ROMA C'è il patto sul sistema tedesco all'italiana da ratificare, e Matteo Renzi ha chiamato la direzione del Pd a dare il via al patto a tre con Forza Italia e con il movimento 5 stelle, con l'obiettivo di «chiudere la riforma elettorale entro il 7 luglio». Si può fare? Ci si prova. Ma bisogna accelerare. Verso un anticipo del voto tra settembre e ottobre. Perché, parola di Matteo, «io non sono impaziente, le elezioni però non sono una minaccia ma democrazia». Comunque «non ci entusiasma il sistema tedesco, solo il ballottaggio avrebbe garantito la certezza di chi vince». Ma il referendum è stato perduto, l'Italicum non c'è più e dunque «sì al tedesco». Anche perché è quello su cui c'è la maggiore convergenza tra i partiti.

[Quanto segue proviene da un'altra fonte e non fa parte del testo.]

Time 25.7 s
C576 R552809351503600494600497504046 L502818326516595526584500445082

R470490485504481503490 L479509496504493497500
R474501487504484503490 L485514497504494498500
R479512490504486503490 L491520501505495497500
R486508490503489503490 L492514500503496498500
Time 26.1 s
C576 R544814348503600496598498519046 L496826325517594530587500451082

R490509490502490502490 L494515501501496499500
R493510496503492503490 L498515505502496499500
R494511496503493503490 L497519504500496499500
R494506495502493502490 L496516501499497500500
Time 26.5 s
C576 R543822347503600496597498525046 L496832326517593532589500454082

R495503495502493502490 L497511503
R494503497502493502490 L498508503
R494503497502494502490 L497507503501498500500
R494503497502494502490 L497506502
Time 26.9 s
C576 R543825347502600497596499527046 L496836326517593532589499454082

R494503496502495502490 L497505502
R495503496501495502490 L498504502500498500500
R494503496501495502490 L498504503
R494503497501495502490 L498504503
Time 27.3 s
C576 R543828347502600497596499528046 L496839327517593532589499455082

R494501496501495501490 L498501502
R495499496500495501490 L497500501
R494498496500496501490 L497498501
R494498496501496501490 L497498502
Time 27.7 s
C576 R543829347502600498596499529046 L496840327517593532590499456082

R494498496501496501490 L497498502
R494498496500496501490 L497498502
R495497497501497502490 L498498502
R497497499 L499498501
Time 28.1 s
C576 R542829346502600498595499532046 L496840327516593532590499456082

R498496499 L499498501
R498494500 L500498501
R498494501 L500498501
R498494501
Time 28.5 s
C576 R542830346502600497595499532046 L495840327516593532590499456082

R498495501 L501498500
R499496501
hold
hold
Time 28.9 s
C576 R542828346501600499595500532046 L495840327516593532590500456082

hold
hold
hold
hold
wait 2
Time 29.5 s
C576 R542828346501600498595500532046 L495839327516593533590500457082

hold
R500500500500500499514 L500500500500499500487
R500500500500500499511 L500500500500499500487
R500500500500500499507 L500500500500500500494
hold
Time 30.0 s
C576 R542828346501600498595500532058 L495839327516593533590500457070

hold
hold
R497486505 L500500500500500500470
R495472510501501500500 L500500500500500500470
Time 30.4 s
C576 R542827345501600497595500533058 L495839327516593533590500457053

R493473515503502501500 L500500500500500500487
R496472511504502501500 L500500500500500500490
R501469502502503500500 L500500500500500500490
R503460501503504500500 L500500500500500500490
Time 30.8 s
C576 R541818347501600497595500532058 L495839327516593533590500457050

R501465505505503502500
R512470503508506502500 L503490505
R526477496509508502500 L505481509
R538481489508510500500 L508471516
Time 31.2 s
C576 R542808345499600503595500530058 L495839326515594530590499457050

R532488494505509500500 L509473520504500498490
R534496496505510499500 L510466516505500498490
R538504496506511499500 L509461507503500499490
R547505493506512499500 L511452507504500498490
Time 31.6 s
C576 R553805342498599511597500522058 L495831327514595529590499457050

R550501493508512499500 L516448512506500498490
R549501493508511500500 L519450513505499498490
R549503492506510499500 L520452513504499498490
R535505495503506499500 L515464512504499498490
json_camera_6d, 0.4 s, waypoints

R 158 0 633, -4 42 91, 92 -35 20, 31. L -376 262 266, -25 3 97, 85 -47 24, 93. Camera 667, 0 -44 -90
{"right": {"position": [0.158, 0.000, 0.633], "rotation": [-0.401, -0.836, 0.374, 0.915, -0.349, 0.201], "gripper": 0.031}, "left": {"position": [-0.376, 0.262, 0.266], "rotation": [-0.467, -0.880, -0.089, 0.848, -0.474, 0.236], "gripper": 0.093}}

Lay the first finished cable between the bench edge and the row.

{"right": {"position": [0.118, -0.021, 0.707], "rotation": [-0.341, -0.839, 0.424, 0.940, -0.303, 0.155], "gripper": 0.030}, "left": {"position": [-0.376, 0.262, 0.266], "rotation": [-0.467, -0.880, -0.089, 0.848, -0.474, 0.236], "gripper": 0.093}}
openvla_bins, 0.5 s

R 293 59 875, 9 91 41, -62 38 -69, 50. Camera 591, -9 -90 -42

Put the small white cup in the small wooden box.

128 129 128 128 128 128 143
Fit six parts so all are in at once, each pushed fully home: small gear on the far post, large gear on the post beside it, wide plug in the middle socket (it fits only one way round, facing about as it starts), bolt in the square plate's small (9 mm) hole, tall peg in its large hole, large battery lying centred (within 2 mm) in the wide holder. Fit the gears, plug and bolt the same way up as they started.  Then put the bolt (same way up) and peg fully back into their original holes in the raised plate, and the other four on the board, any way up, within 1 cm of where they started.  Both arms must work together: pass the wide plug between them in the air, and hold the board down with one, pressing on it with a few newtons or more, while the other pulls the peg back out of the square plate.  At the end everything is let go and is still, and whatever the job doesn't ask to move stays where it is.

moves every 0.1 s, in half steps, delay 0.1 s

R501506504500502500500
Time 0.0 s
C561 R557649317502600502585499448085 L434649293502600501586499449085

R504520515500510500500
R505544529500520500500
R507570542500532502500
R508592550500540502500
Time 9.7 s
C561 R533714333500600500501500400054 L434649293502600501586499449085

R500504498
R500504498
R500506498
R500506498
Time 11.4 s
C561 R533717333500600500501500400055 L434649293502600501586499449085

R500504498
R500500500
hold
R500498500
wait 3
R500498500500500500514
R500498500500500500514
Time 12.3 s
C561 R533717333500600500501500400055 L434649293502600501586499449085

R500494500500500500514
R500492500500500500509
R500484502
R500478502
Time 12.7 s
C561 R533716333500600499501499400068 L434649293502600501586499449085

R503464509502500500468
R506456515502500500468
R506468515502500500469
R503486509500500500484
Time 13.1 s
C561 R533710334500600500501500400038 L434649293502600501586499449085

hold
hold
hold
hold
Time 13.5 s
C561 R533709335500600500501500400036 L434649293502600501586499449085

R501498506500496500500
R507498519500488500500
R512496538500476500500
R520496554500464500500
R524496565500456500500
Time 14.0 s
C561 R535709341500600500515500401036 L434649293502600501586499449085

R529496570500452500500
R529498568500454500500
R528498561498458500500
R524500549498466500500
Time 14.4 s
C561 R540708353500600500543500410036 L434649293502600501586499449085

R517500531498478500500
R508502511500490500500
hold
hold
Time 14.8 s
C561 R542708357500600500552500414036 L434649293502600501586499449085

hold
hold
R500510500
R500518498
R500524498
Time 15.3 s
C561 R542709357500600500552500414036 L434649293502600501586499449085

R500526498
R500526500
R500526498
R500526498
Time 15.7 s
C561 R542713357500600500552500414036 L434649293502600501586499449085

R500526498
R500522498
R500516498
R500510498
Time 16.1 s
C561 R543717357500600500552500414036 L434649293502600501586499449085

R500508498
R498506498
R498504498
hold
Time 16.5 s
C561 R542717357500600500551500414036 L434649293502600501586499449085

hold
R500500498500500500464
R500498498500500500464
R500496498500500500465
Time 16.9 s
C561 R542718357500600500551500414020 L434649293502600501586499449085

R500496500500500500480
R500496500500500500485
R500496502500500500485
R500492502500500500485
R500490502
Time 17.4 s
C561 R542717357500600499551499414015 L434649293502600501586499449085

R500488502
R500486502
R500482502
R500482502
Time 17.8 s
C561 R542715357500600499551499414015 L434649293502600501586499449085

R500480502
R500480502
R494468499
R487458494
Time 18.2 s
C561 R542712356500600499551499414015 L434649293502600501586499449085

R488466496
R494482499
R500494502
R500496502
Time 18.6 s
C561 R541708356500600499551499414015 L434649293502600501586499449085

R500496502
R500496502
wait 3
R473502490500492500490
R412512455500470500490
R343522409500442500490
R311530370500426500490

ROAD MAP Il premier, Gentiloni, ha partecipato alla direzione del Pd, per testimoniare fisicamente che seguirà le scelte del suo partito. Ma molti ministri, dal centrista Angelino Alfano ad Andrea Orlando, sono contrari all'accelerazione. E il titolare dell'Economia, Pier Carlo Padoan, non nasconde le sue preoccupazioni sulla manovra da scrivere «sotto ciclo elettorale». Ma ormai la strada, almeno nelle intenzioni del segretario, appare segnata. Il Pd ha chiuso con Forza Italia il ciclo di incontri a livello di vertici parlamentari, per verificare l'intesa sul sistema tedesco. E dopo l'ok dei grillini, anche i berlusconiani confermano l'impostazione della legge: soglia al 5 per cento (quella che manda su tutte le furie Alfano), nessun premio di governabilità e nomi dei candidati sulla scheda. «La soglia al 5 è un elemento inamovibile del sistema tedesco - chiarisce il leader Pd - e l'altro elemento cardine è che la scheda deve avere i nomi». No ai «veti» dei piccoli partiti: ecco la linea. Porta sbattuta in faccia ai centristi di Alternativa Popolare e infatti Alfano reagisce contro «l'impazienza del Pd di portare l'Italia al voto tre o quattro mesi prima in piena legge di stabilità. Una scelta che costerà miliardi all'Italia». Ma il leader di Ap non si perde d'animo e annuncia il suo progetto di aggregare «una coalizione liberale popolare che supererà quella soglia».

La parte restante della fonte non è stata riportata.